You are still benefiting from OTP's supervision and scheduling when using docker or k8s, the difference is in what other features and the size you need.
No one is saying always deploy to k8s, but they are not overlapping.
Nor does using BEAM make it uniquely fitted to running on physical machines compared to other languages like java, go, C++, Rust, ... If your application is suited to running on a few droplets the language you are using is not likely the deciding factor for that.
> If you don't and you work in even a medium size company you likely work with what they have, which is increasingly kubernetes.
And that's totally fine, per my second and third paragraphs.
> OTP does not take care of orchestration if you must run more than 1 node.
No, but it (with BEAM) gets you most of the way there. The only thing not explicitly handled is spinning up the machine running that node (though you can certainly have the app itself drive that, e.g. by using the AWS API to spin up another EC2 instance with an AMI preconfigured to boot up and start ERTS). Once the machine is running, the application can use that node as a spawn() target and start throwing processes at it.

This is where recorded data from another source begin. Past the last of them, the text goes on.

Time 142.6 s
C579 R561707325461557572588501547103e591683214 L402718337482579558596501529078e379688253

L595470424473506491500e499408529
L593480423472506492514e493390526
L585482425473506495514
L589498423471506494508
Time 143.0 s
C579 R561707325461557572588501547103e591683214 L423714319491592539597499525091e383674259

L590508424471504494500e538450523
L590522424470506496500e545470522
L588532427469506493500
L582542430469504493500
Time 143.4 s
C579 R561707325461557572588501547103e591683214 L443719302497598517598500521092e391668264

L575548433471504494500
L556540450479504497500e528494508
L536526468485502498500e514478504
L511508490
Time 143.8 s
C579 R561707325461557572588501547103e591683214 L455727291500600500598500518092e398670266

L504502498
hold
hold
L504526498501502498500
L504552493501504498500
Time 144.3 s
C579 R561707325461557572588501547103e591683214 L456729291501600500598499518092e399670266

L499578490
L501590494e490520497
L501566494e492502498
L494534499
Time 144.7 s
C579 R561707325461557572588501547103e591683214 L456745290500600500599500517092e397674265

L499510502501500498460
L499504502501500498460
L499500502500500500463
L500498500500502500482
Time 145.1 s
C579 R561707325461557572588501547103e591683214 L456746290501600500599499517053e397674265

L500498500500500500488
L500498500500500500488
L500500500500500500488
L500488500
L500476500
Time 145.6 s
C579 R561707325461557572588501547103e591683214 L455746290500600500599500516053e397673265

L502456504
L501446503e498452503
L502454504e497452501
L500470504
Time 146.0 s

> Nor does using BEAM make it uniquely fitted to running on physical machines compared to other languages like java, go, C++, Rust
BEAM (or at least some sort of Erlang VM) is (in conjunction with an application framework that can capitalize on it, like OTP) is exactly what pushes the needle toward running on a couple big machines instead of a bunch of little machines (and again, whether those big machines are containers or VMs or physical servers is an implementation detail). Java and Go and C++ and Rust don't have Erlang's/BEAM's process model; they're dependent on the OS to provide concurrency and isolation (though there's no particular reason why a JVM implementation couldn't support an Erlang-like process model, on that note; similar deal with a .NET CLR implementation, or any other VM).

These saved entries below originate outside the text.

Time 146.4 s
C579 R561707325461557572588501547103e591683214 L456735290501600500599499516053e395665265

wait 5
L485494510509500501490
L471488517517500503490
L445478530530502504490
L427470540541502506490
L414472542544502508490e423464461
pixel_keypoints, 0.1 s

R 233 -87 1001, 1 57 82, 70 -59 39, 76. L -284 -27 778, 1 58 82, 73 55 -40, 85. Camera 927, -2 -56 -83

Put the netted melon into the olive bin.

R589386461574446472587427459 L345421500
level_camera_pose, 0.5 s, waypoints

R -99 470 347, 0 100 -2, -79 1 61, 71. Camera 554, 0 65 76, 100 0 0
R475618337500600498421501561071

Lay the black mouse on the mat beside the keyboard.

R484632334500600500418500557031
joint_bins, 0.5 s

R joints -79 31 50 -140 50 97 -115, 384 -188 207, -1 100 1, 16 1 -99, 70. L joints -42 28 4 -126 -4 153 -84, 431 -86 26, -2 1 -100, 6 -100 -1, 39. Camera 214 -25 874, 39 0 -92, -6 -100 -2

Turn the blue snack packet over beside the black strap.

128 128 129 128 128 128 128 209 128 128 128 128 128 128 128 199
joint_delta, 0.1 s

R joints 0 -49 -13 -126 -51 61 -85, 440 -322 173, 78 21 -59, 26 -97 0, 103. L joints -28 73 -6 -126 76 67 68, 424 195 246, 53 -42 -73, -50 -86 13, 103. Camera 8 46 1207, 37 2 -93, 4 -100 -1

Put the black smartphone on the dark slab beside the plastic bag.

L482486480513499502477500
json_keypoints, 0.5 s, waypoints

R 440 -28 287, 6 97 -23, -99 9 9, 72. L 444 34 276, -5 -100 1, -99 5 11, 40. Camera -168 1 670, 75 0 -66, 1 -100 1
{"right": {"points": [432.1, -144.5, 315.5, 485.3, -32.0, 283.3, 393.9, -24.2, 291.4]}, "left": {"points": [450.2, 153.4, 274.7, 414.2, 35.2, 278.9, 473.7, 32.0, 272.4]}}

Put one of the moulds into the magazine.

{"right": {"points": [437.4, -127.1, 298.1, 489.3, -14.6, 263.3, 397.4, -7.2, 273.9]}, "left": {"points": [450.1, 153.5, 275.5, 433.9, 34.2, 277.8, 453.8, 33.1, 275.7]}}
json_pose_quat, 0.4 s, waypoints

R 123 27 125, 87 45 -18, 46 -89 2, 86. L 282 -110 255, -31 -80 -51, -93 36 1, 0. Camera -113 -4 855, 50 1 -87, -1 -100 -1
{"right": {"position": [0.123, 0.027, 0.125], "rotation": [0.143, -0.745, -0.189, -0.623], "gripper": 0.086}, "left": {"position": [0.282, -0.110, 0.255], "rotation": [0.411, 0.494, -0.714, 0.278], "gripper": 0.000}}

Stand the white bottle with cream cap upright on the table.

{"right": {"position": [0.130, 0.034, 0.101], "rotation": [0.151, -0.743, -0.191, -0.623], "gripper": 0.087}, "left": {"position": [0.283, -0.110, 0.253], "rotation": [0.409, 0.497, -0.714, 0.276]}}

The compelling reason to go with a bunch of small machines instead of a couple big machines is resource isolation (e.g. enforcing memory/disk/CPU quotas for specific applications). It's definitely possible to do this on an OS process level (i.e. by applying those quotas to the BEAM processes), but if you're already using something like Kubernetes, no reason to not use that particular hammer to smack that particular nail.
You can use Docker to provide a common/consistent base on which you'd build the nodes running your OTP applications. If you have zero non-OTP dependencies, then this is overkill (you'd be better off deploying directly to some server, be it a VM or bare-metal, and managing configuration/deployment on that level), but most real-world applications do have other Dockerizable dependencies (databases come to mind, though there's ongoing debate on whether or not putting Postgres in a Docker container is actually smart). Also, using Docker to abstract the runtime environment for BEAM does help considerably with deployment to various PaaS platforms (e.g. Heroku, Bluemix, Elastic Beanstalk, etc.).

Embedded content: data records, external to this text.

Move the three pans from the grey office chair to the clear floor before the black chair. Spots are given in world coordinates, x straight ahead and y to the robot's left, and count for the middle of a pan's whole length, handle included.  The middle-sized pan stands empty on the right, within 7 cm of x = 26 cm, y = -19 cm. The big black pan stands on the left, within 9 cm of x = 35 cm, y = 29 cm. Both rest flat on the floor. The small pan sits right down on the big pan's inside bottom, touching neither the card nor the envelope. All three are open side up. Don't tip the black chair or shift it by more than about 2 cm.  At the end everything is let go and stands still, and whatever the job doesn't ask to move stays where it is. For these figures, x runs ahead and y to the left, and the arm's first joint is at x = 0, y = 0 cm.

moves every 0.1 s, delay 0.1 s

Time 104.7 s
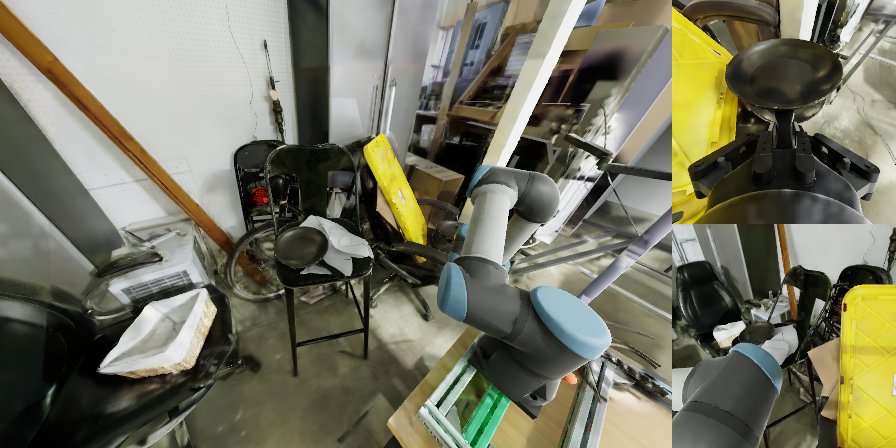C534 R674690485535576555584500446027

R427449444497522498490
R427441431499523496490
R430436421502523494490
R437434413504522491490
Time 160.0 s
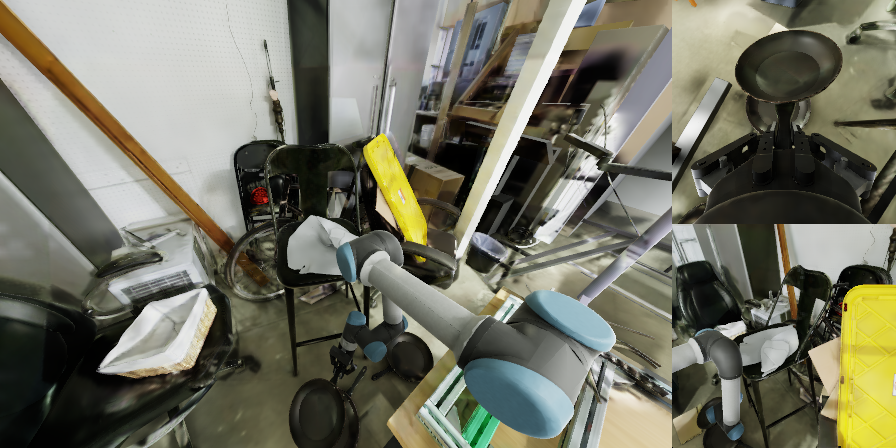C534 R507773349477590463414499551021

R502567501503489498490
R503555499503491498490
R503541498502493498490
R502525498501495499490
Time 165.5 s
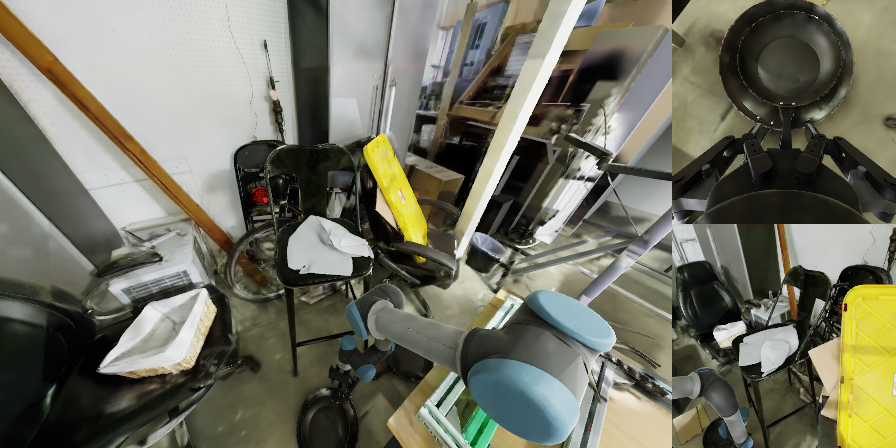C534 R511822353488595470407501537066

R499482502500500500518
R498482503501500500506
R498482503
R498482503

Personally, I lean toward a couple big servers dedicated to BEAM instances (running all the OTP apps), and a couple big servers dedicated to some SQL database (usually Postgres). Whether you maintain those servers as Docker containers or EC2 instances or DO droplets or physical servers is an implementation detail that doesn't really matter that much as long as it works and it's easy for you (or your DevOps / sysadmin teams) to maintain.
On that note: I don't think it makes sense to have a bunch of little containerized microservices each running a separate BEAM and a separate set of OTP applications. OTP already takes care of that sort of orchestration, and OTP applications already are (or can be) microservices. Just throw 'em all into a big server and let BEAM's scheduler and OTP's supervision model do their jobs.